New job seekers short of skills: GIZ

East African Legislative Assembly Speaker Martin Ngoga

Arusha. About 800,000 young people entering the labour market in Tanzania every year are short of skills to undertake any significant productive work, it was said here on Monday.

“Employment remains a challenge for them because they have not been provided with skills, training and resources they need to contribute to the economy,” said Dr Kirstein Focken, the cluster coordinator of the German aid agency, GIZ, in Arusha.

She said despite efforts by the government to engage them in agriculture, the backbone of the country’s economy, the contribution of the new entrants to the job market was insignificant due to the shortage of skills.

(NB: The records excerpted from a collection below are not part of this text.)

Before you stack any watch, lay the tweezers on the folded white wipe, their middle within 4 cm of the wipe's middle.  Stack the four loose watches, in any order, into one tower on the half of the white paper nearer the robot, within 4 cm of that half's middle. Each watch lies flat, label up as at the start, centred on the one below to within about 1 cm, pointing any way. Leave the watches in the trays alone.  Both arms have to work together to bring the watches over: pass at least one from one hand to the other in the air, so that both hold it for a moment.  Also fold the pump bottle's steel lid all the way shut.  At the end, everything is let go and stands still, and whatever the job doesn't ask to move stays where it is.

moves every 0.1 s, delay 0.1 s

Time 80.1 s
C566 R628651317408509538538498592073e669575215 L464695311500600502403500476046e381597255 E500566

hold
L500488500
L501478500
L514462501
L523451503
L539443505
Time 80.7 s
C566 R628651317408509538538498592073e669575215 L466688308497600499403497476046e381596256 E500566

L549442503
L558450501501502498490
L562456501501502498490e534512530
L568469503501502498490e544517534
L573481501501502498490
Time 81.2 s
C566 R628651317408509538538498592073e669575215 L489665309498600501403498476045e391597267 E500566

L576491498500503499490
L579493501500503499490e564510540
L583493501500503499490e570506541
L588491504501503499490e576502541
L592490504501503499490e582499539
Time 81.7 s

“For Tanzania to reap the benefits of its growing youth population, it is more important than ever to provide them with the skills,” she said when speaking during the on-going East Africa Youth Leadership Summit (YouLead 2018).

Nearly 67 per cent of the workforce in Tanzania is engaged in agriculture and the government has been encouraging youth to become more professionally involved in the sector as part of efforts to address unemployment.

Dr Focken, who oversees GIZ activities in the East African Community (EAC), emphasised that human talent was key in transforming the bloc into a competitive and industrial middle class income region.

She explained: “We’re sure this gathering will deliver new insights, perspective and create valuable connections. East Africa must be transformed into a competitive economic bloc.”

Opening the Summit at the former Danish Centre in Usa River, East African Legislative Assembly Speaker Martin Ngoga said youth accounted for 60 per cent of the population of EAC now estimated at 170 million.

He said unemployment due to lack of technical and entrepreneurial skills were the main challenges facing the youth and called on the policy makers in the region to devise ways to support them.